Der Verantwortliche sitzt in Berlin

Im Oktober war er noch vorgesehen, ein Sitz für Schwule und Lesben im ZDF-Fernsehrat – schließlich soll das Gremium laut Urteil des Bundesverfassungsgerichts weniger aus Politikern bestehen, sondern vielmehr die Vielfalt der Gesellschaft abbilden.
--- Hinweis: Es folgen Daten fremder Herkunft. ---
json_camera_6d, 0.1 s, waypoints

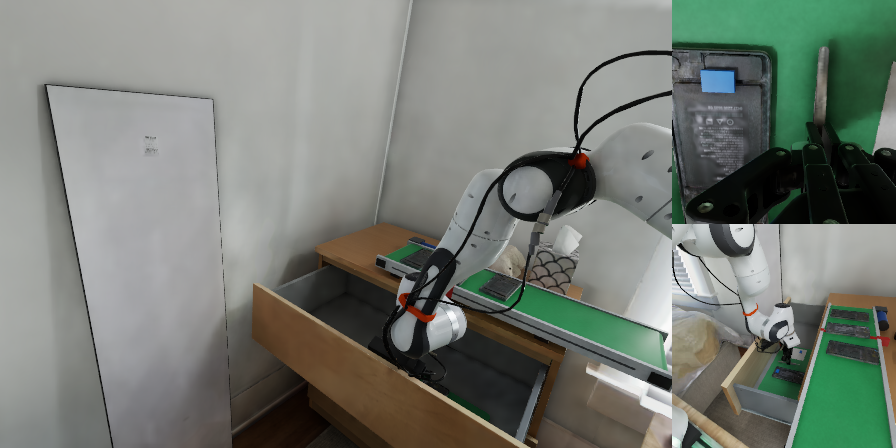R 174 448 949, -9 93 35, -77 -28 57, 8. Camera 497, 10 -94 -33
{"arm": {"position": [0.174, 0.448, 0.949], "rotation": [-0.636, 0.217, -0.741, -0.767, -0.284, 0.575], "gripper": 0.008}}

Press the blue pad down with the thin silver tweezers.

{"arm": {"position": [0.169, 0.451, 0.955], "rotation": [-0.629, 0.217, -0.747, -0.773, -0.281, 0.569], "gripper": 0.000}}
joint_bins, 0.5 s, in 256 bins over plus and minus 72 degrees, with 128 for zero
Zum Verständnis: Der Fernsehrat beschließt und überwacht die Richtlinien für das ZDF-Programm und wird vom Intendanten über neue Programmentscheidungen frühzeitig informiert – wie zum Beispiel die Absetzung von „Wetten, dass …?“ In der Realität nehmen Mitglieder solcher Gremien auch nicht selten Einfluss auf das Programm. Das läuft in der Regel so ab: Er oder sie nimmt den Intendanten, Chefredakteur oder Abteilungsleiter beiseite, weil ihm eine bestimmte Berichterstattung missfällt oder im Programm fehlt und das wird dann weitergegeben an die Redakteure oder Reporter – meist ohne, dass dabei bekannt wird, woher der Wind weht.
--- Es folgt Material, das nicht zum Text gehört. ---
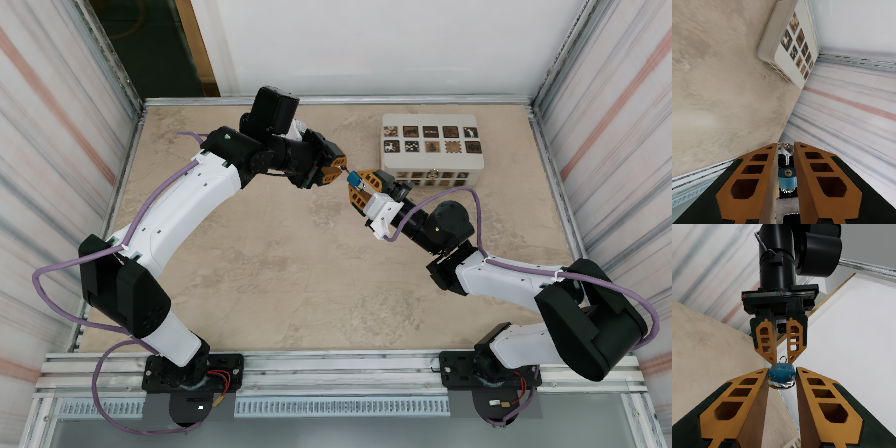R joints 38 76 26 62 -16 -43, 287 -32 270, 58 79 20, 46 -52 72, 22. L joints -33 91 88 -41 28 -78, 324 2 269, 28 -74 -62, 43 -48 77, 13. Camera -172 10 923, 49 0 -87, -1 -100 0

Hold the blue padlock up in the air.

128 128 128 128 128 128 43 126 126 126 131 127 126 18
16 Lebensbereiche aus 16 Bundesländern

Zurück zum Karlsruher Urteil: Die Regierungschefs der 16 Bundesländer einigten sich darauf, 16 sogenannte Lebensbereiche im ZDF-Staatsvertrag zu verankern, die dann laut Entwurf „den einzelnen Bundesländern zugewiesen werden“. Im Klartext: Jedes Land entsendet künftig einen regionalen Vertreter einer bestimmten gesellschaftlichen Gruppe in den Fernsehrat. Erstmals in der Geschichte des Senders sollte künftig auch ein LGBTI-Vertreter (lesbisch, schwul, bisexuell, transsexuell, transgender, intersexuell und queer) in diesem wichtigen Programm-Kontrollgremium sitzen. Das sah ein internes Arbeitspapier der Bundesländer zum neuen ZDF-Staatsvertrag von Oktober 2014 vor. Doch im schließlich veröffentlichten Entwurf drei Monate später war kein LGBTI-Fernsehratsmitglied mehr vorgesehen: Der Sitz war kurzfristig wieder gestrichen worden. Diese Rolle rückwärts hat zu scharfer Kritik aus der Homo-Community geführt. Die Erklärung für das merkwürdige Hin und Her scheint kompliziert – aber auch ziemlich banal. Und sie hat nach MÄNNER-Informationen vor allem mit dem Rücktritt von Klaus Wowereit als Regierendem Bürgermeister von Berlin zu tun.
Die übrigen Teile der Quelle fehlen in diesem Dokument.